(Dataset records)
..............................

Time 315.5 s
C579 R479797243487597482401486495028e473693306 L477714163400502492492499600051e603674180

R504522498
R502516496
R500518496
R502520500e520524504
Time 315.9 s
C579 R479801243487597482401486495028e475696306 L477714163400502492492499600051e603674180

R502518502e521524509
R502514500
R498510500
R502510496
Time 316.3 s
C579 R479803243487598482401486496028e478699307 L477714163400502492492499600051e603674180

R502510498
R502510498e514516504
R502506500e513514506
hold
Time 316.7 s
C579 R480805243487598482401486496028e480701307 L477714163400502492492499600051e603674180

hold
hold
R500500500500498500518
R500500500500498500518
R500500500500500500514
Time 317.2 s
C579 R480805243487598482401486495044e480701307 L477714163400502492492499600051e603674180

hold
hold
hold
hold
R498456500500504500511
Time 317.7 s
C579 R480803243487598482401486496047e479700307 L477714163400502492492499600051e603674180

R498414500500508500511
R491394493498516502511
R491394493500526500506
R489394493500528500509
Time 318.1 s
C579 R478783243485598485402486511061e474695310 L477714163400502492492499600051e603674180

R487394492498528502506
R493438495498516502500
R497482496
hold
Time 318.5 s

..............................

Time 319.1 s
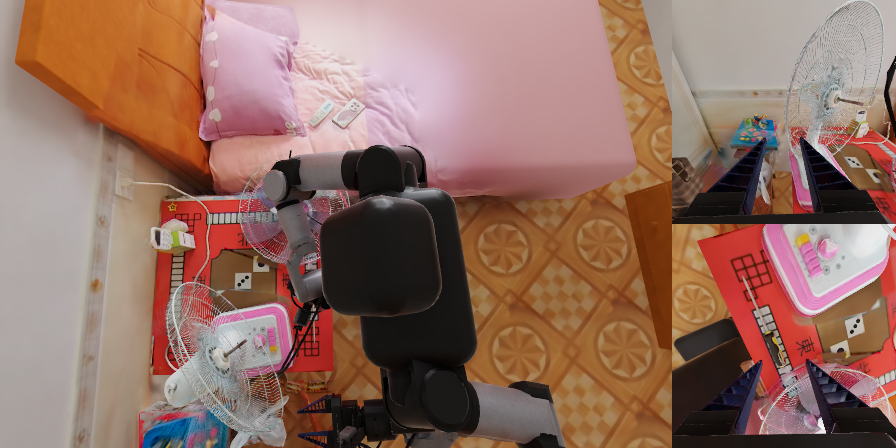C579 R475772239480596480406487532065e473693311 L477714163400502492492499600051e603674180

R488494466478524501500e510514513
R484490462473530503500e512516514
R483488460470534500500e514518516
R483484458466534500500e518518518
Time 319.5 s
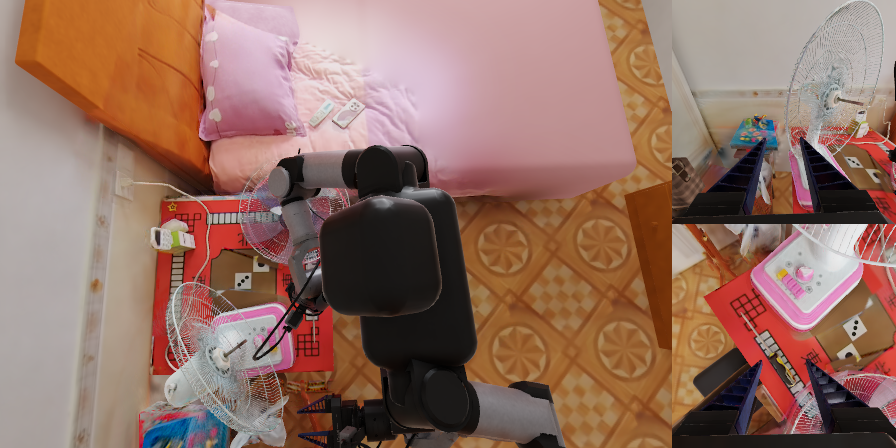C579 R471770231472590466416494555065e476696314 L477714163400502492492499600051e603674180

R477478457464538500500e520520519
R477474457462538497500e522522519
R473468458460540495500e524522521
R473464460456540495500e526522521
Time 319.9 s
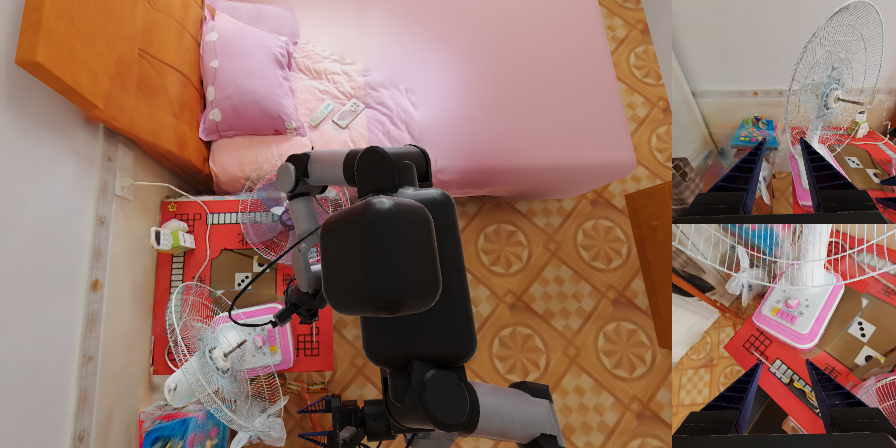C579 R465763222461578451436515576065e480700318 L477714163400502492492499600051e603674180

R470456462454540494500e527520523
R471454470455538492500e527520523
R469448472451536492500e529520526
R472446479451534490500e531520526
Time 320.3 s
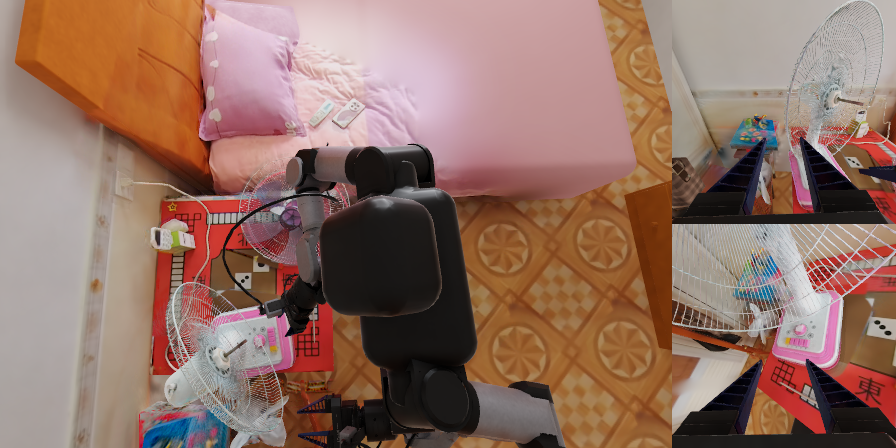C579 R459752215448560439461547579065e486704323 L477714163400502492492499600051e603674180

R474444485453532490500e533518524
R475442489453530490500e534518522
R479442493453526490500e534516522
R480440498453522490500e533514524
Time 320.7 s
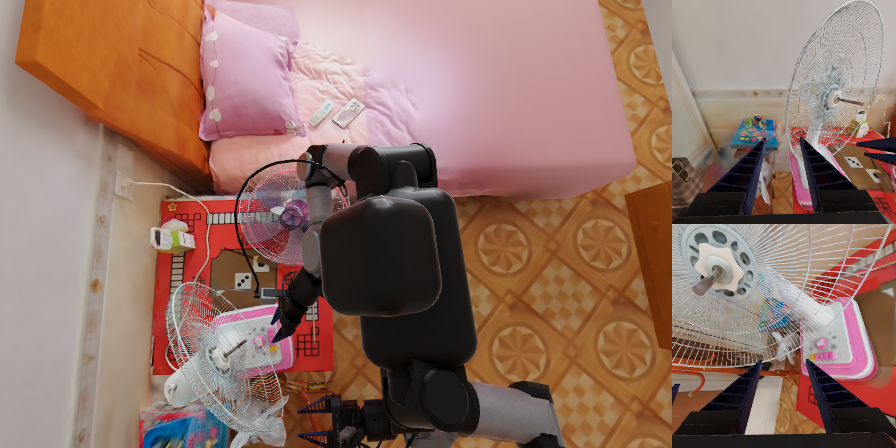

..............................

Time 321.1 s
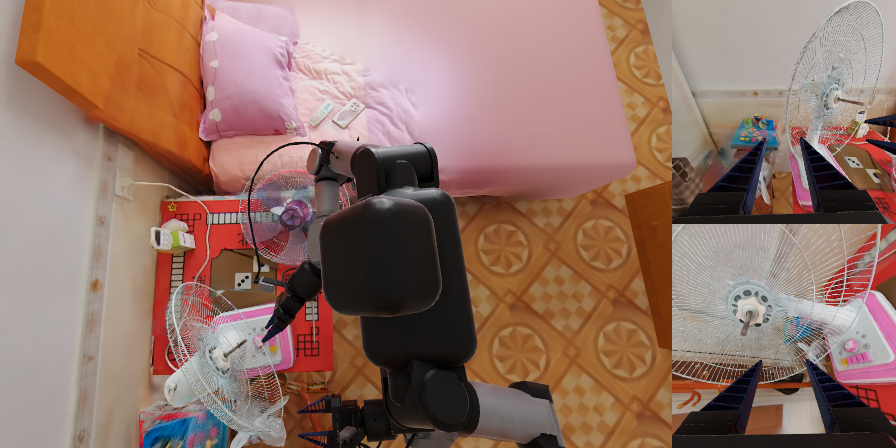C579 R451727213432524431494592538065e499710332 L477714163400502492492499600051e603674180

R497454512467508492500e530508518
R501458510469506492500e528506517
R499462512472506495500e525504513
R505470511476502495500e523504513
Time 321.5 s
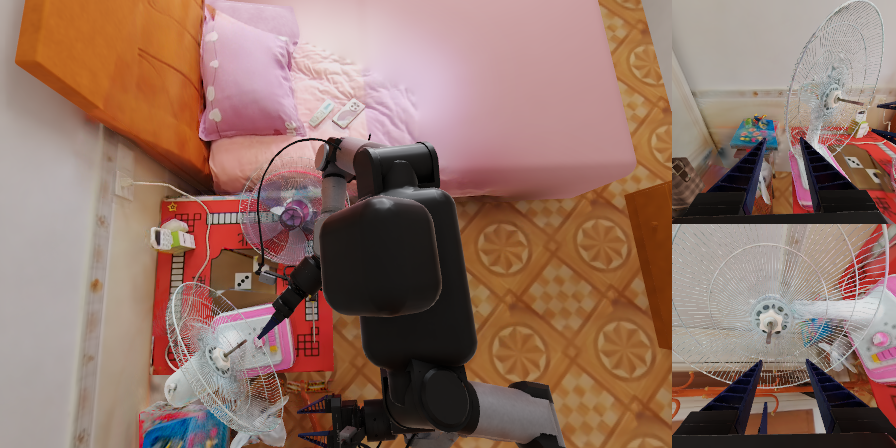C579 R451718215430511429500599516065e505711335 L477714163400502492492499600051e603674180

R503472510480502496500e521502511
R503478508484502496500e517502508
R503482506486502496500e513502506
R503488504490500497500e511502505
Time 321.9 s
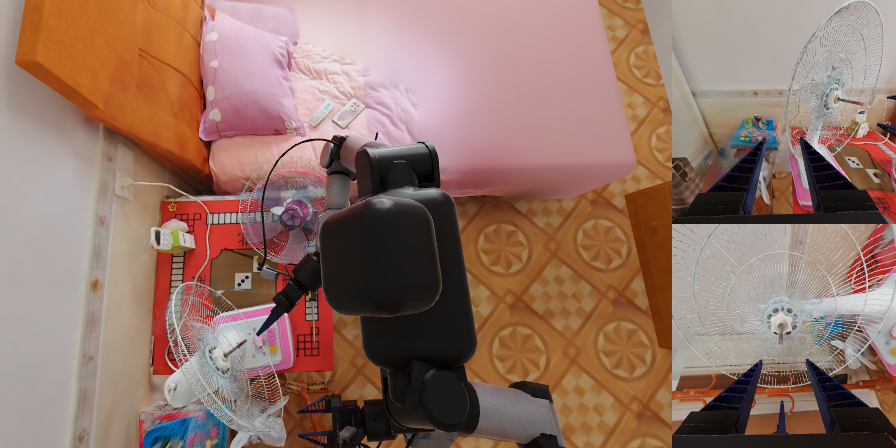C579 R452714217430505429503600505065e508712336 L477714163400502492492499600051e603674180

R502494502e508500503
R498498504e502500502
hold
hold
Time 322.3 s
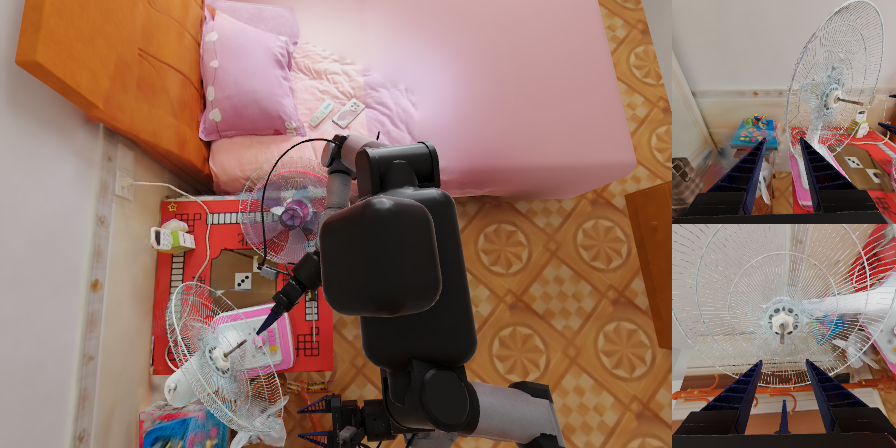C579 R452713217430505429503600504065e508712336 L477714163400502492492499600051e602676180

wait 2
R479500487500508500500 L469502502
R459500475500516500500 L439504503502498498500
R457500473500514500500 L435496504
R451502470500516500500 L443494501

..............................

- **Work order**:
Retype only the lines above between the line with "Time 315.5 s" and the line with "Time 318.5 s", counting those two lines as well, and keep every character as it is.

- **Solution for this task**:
Time 315.5 s
C579 R479797243487597482401486495028e473693306 L477714163400502492492499600051e603674180

R504522498
R502516496
R500518496
R502520500e520524504
Time 315.9 s
C579 R479801243487597482401486495028e475696306 L477714163400502492492499600051e603674180

R502518502e521524509
R502514500
R498510500
R502510496
Time 316.3 s
C579 R479803243487598482401486496028e478699307 L477714163400502492492499600051e603674180

R502510498
R502510498e514516504
R502506500e513514506
hold
Time 316.7 s
C579 R480805243487598482401486496028e480701307 L477714163400502492492499600051e603674180

hold
hold
R500500500500498500518
R500500500500498500518
R500500500500500500514
Time 317.2 s
C579 R480805243487598482401486495044e480701307 L477714163400502492492499600051e603674180

hold
hold
hold
hold
R498456500500504500511
Time 317.7 s
C579 R480803243487598482401486496047e479700307 L477714163400502492492499600051e603674180

R498414500500508500511
R491394493498516502511
R491394493500526500506
R489394493500528500509
Time 318.1 s
C579 R478783243485598485402486511061e474695310 L477714163400502492492499600051e603674180

R487394492498528502506
R493438495498516502500
R497482496
hold
Time 318.5 s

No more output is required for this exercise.